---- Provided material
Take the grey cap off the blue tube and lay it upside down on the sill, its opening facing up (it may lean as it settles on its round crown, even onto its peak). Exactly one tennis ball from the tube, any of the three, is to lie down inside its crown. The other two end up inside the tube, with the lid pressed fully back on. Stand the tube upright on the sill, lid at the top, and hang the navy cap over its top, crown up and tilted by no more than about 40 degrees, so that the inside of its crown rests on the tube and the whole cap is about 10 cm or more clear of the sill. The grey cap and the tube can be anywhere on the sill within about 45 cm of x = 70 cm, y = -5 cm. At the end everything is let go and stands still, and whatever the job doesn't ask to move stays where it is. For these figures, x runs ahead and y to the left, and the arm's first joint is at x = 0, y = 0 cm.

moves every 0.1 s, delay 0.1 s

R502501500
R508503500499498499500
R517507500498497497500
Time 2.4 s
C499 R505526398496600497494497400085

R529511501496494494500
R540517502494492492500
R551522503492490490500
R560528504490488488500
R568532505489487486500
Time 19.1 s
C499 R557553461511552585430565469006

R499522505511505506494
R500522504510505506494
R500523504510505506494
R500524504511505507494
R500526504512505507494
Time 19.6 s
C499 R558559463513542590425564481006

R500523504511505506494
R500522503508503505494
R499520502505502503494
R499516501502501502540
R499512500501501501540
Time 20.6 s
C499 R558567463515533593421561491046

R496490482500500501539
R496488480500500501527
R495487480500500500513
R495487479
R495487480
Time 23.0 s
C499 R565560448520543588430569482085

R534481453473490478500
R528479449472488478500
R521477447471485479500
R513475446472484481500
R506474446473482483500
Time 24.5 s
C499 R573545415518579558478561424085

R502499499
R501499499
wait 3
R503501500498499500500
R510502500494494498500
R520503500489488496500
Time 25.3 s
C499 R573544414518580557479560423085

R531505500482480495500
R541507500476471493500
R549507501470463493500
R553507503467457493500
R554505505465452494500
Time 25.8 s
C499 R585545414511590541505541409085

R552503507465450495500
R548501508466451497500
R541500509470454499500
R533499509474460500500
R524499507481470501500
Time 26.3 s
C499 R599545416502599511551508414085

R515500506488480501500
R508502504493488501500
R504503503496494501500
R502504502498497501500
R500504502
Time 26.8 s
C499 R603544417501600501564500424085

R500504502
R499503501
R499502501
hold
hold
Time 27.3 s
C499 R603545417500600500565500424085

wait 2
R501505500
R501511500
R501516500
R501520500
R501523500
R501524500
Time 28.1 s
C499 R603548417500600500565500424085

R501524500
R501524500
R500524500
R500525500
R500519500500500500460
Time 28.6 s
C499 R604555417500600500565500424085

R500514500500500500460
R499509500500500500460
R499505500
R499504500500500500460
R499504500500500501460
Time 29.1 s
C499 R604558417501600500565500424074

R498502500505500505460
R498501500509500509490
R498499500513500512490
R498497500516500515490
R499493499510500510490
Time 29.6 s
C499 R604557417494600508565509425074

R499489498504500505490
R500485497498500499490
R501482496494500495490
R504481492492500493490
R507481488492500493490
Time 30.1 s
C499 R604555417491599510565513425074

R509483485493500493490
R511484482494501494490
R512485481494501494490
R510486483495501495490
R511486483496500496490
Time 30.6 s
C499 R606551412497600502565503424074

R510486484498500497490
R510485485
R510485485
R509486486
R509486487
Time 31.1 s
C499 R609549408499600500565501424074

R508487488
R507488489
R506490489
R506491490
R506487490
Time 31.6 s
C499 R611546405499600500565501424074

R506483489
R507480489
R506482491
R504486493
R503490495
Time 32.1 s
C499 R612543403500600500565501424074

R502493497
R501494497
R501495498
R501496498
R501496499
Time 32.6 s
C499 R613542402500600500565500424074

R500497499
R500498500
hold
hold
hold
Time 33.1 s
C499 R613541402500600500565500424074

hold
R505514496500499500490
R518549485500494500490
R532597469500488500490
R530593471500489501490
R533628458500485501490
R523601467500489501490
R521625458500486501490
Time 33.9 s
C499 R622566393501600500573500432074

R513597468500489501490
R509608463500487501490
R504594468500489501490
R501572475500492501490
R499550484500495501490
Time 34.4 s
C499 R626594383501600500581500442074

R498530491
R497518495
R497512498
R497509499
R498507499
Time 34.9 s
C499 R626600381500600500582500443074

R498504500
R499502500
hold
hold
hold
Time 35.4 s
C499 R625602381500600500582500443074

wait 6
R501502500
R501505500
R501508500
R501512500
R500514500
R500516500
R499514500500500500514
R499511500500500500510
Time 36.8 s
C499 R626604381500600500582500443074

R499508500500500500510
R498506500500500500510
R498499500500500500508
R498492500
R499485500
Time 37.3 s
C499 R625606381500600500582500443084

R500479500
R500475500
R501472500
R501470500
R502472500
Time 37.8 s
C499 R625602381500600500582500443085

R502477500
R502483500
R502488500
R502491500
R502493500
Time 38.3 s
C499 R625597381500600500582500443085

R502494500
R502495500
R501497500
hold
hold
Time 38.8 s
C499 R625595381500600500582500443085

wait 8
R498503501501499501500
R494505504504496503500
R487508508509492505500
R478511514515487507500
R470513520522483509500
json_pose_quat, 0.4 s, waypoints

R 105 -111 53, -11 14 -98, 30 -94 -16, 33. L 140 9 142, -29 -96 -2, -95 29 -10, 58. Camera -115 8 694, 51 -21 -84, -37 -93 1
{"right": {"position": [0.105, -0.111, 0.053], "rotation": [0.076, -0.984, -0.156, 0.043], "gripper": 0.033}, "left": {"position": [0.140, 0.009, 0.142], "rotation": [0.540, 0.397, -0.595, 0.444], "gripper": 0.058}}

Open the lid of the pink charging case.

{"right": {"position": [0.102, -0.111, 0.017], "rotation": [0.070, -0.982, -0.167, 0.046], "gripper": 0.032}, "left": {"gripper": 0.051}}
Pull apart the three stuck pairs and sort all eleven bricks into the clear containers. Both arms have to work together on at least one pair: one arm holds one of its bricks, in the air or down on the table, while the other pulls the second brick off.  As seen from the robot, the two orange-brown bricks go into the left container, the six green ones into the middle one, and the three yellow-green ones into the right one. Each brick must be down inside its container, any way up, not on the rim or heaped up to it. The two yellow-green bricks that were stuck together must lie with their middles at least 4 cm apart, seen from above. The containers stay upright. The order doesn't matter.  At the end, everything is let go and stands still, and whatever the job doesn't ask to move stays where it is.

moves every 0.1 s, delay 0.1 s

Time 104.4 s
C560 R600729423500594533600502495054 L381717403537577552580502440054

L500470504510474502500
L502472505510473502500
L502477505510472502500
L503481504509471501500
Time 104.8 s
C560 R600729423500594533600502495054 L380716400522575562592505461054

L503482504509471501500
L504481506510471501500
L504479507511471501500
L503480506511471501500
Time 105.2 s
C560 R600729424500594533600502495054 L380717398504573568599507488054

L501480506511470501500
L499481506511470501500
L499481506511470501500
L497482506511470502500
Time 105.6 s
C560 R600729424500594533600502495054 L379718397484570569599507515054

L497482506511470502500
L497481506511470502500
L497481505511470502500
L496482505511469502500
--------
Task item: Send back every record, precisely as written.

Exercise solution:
Take the grey cap off the blue tube and lay it upside down on the sill, its opening facing up (it may lean as it settles on its round crown, even onto its peak). Exactly one tennis ball from the tube, any of the three, is to lie down inside its crown. The other two end up inside the tube, with the lid pressed fully back on. Stand the tube upright on the sill, lid at the top, and hang the navy cap over its top, crown up and tilted by no more than about 40 degrees, so that the inside of its crown rests on the tube and the whole cap is about 10 cm or more clear of the sill. The grey cap and the tube can be anywhere on the sill within about 45 cm of x = 70 cm, y = -5 cm. At the end everything is let go and stands still, and whatever the job doesn't ask to move stays where it is. For these figures, x runs ahead and y to the left, and the arm's first joint is at x = 0, y = 0 cm.

moves every 0.1 s, delay 0.1 s

R502501500
R508503500499498499500
R517507500498497497500
Time 2.4 s
C499 R505526398496600497494497400085

R529511501496494494500
R540517502494492492500
R551522503492490490500
R560528504490488488500
R568532505489487486500
Time 19.1 s
C499 R557553461511552585430565469006

R499522505511505506494
R500522504510505506494
R500523504510505506494
R500524504511505507494
R500526504512505507494
Time 19.6 s
C499 R558559463513542590425564481006

R500523504511505506494
R500522503508503505494
R499520502505502503494
R499516501502501502540
R499512500501501501540
Time 20.6 s
C499 R558567463515533593421561491046

R496490482500500501539
R496488480500500501527
R495487480500500500513
R495487479
R495487480
Time 23.0 s
C499 R565560448520543588430569482085

R534481453473490478500
R528479449472488478500
R521477447471485479500
R513475446472484481500
R506474446473482483500
Time 24.5 s
C499 R573545415518579558478561424085

R502499499
R501499499
wait 3
R503501500498499500500
R510502500494494498500
R520503500489488496500
Time 25.3 s
C499 R573544414518580557479560423085

R531505500482480495500
R541507500476471493500
R549507501470463493500
R553507503467457493500
R554505505465452494500
Time 25.8 s
C499 R585545414511590541505541409085

R552503507465450495500
R548501508466451497500
R541500509470454499500
R533499509474460500500
R524499507481470501500
Time 26.3 s
C499 R599545416502599511551508414085

R515500506488480501500
R508502504493488501500
R504503503496494501500
R502504502498497501500
R500504502
Time 26.8 s
C499 R603544417501600501564500424085

R500504502
R499503501
R499502501
hold
hold
Time 27.3 s
C499 R603545417500600500565500424085

wait 2
R501505500
R501511500
R501516500
R501520500
R501523500
R501524500
Time 28.1 s
C499 R603548417500600500565500424085

R501524500
R501524500
R500524500
R500525500
R500519500500500500460
Time 28.6 s
C499 R604555417500600500565500424085

R500514500500500500460
R499509500500500500460
R499505500
R499504500500500500460
R499504500500500501460
Time 29.1 s
C499 R604558417501600500565500424074

R498502500505500505460
R498501500509500509490
R498499500513500512490
R498497500516500515490
R499493499510500510490
Time 29.6 s
C499 R604557417494600508565509425074

R499489498504500505490
R500485497498500499490
R501482496494500495490
R504481492492500493490
R507481488492500493490
Time 30.1 s
C499 R604555417491599510565513425074

R509483485493500493490
R511484482494501494490
R512485481494501494490
R510486483495501495490
R511486483496500496490
Time 30.6 s
C499 R606551412497600502565503424074

R510486484498500497490
R510485485
R510485485
R509486486
R509486487
Time 31.1 s
C499 R609549408499600500565501424074

R508487488
R507488489
R506490489
R506491490
R506487490
Time 31.6 s
C499 R611546405499600500565501424074

R506483489
R507480489
R506482491
R504486493
R503490495
Time 32.1 s
C499 R612543403500600500565501424074

R502493497
R501494497
R501495498
R501496498
R501496499
Time 32.6 s
C499 R613542402500600500565500424074

R500497499
R500498500
hold
hold
hold
Time 33.1 s
C499 R613541402500600500565500424074

hold
R505514496500499500490
R518549485500494500490
R532597469500488500490
R530593471500489501490
R533628458500485501490
R523601467500489501490
R521625458500486501490
Time 33.9 s
C499 R622566393501600500573500432074

R513597468500489501490
R509608463500487501490
R504594468500489501490
R501572475500492501490
R499550484500495501490
Time 34.4 s
C499 R626594383501600500581500442074

R498530491
R497518495
R497512498
R497509499
R498507499
Time 34.9 s
C499 R626600381500600500582500443074

R498504500
R499502500
hold
hold
hold
Time 35.4 s
C499 R625602381500600500582500443074

wait 6
R501502500
R501505500
R501508500
R501512500
R500514500
R500516500
R499514500500500500514
R499511500500500500510
Time 36.8 s
C499 R626604381500600500582500443074

R499508500500500500510
R498506500500500500510
R498499500500500500508
R498492500
R499485500
Time 37.3 s
C499 R625606381500600500582500443084

R500479500
R500475500
R501472500
R501470500
R502472500
Time 37.8 s
C499 R625602381500600500582500443085

R502477500
R502483500
R502488500
R502491500
R502493500
Time 38.3 s
C499 R625597381500600500582500443085

R502494500
R502495500
R501497500
hold
hold
Time 38.8 s
C499 R625595381500600500582500443085

wait 8
R498503501501499501500
R494505504504496503500
R487508508509492505500
R478511514515487507500
R470513520522483509500
json_pose_quat, 0.4 s, waypoints

R 105 -111 53, -11 14 -98, 30 -94 -16, 33. L 140 9 142, -29 -96 -2, -95 29 -10, 58. Camera -115 8 694, 51 -21 -84, -37 -93 1
{"right": {"position": [0.105, -0.111, 0.053], "rotation": [0.076, -0.984, -0.156, 0.043], "gripper": 0.033}, "left": {"position": [0.140, 0.009, 0.142], "rotation": [0.540, 0.397, -0.595, 0.444], "gripper": 0.058}}

Open the lid of the pink charging case.

{"right": {"position": [0.102, -0.111, 0.017], "rotation": [0.070, -0.982, -0.167, 0.046], "gripper": 0.032}, "left": {"gripper": 0.051}}
Pull apart the three stuck pairs and sort all eleven bricks into the clear containers. Both arms have to work together on at least one pair: one arm holds one of its bricks, in the air or down on the table, while the other pulls the second brick off.  As seen from the robot, the two orange-brown bricks go into the left container, the six green ones into the middle one, and the three yellow-green ones into the right one. Each brick must be down inside its container, any way up, not on the rim or heaped up to it. The two yellow-green bricks that were stuck together must lie with their middles at least 4 cm apart, seen from above. The containers stay upright. The order doesn't matter.  At the end, everything is let go and stands still, and whatever the job doesn't ask to move stays where it is.

moves every 0.1 s, delay 0.1 s

Time 104.4 s
C560 R600729423500594533600502495054 L381717403537577552580502440054

L500470504510474502500
L502472505510473502500
L502477505510472502500
L503481504509471501500
Time 104.8 s
C560 R600729423500594533600502495054 L380716400522575562592505461054

L503482504509471501500
L504481506510471501500
L504479507511471501500
L503480506511471501500
Time 105.2 s
C560 R600729424500594533600502495054 L380717398504573568599507488054

L501480506511470501500
L499481506511470501500
L499481506511470501500
L497482506511470502500
Time 105.6 s
C560 R600729424500594533600502495054 L379718397484570569599507515054

L497482506511470502500
L497481506511470502500
L497481505511470502500
L496482505511469502500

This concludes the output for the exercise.